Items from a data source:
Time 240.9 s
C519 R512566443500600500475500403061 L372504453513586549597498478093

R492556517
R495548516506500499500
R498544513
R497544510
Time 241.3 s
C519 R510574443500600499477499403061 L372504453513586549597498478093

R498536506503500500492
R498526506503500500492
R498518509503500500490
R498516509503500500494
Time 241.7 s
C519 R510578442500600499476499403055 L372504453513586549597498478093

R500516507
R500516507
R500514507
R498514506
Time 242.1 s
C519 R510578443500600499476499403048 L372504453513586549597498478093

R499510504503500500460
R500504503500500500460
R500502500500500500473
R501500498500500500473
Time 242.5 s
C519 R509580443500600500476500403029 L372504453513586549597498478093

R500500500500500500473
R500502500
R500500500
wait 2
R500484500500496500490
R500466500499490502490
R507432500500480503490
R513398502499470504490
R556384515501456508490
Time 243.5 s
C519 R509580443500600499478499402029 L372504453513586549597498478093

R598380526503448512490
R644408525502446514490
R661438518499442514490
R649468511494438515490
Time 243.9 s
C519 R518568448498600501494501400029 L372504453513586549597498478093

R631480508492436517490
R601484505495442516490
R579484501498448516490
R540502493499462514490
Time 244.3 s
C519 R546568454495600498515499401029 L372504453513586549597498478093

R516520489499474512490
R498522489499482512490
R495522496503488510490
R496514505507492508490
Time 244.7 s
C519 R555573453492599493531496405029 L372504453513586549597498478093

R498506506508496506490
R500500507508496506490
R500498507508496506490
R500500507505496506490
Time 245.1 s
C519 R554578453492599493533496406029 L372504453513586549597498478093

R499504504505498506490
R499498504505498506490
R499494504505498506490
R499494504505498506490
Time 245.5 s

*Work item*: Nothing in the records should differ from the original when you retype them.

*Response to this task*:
Time 240.9 s
C519 R512566443500600500475500403061 L372504453513586549597498478093

R492556517
R495548516506500499500
R498544513
R497544510
Time 241.3 s
C519 R510574443500600499477499403061 L372504453513586549597498478093

R498536506503500500492
R498526506503500500492
R498518509503500500490
R498516509503500500494
Time 241.7 s
C519 R510578442500600499476499403055 L372504453513586549597498478093

R500516507
R500516507
R500514507
R498514506
Time 242.1 s
C519 R510578443500600499476499403048 L372504453513586549597498478093

R499510504503500500460
R500504503500500500460
R500502500500500500473
R501500498500500500473
Time 242.5 s
C519 R509580443500600500476500403029 L372504453513586549597498478093

R500500500500500500473
R500502500
R500500500
wait 2
R500484500500496500490
R500466500499490502490
R507432500500480503490
R513398502499470504490
R556384515501456508490
Time 243.5 s
C519 R509580443500600499478499402029 L372504453513586549597498478093

R598380526503448512490
R644408525502446514490
R661438518499442514490
R649468511494438515490
Time 243.9 s
C519 R518568448498600501494501400029 L372504453513586549597498478093

R631480508492436517490
R601484505495442516490
R579484501498448516490
R540502493499462514490
Time 244.3 s
C519 R546568454495600498515499401029 L372504453513586549597498478093

R516520489499474512490
R498522489499482512490
R495522496503488510490
R496514505507492508490
Time 244.7 s
C519 R555573453492599493531496405029 L372504453513586549597498478093

R498506506508496506490
R500500507508496506490
R500498507508496506490
R500500507505496506490
Time 245.1 s
C519 R554578453492599493533496406029 L372504453513586549597498478093

R499504504505498506490
R499498504505498506490
R499494504505498506490
R499494504505498506490
Time 245.5 s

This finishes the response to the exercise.